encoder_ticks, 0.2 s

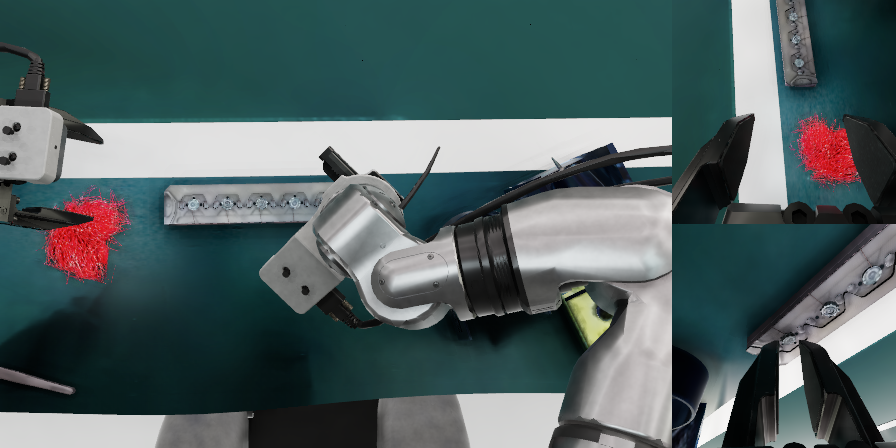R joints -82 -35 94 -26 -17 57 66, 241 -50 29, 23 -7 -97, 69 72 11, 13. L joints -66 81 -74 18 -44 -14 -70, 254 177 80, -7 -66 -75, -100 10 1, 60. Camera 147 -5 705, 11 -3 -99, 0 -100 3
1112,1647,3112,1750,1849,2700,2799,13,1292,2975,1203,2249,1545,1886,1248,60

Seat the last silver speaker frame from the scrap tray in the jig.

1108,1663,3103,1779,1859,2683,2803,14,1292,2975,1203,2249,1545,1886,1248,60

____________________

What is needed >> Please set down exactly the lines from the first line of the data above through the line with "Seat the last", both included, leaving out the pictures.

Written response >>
encoder_ticks, 0.2 s

R joints -82 -35 94 -26 -17 57 66, 241 -50 29, 23 -7 -97, 69 72 11, 13. L joints -66 81 -74 18 -44 -14 -70, 254 177 80, -7 -66 -75, -100 10 1, 60. Camera 147 -5 705, 11 -3 -99, 0 -100 3
1112,1647,3112,1750,1849,2700,2799,13,1292,2975,1203,2249,1545,1886,1248,60

Seat the last silver speaker frame from the scrap tray in the jig.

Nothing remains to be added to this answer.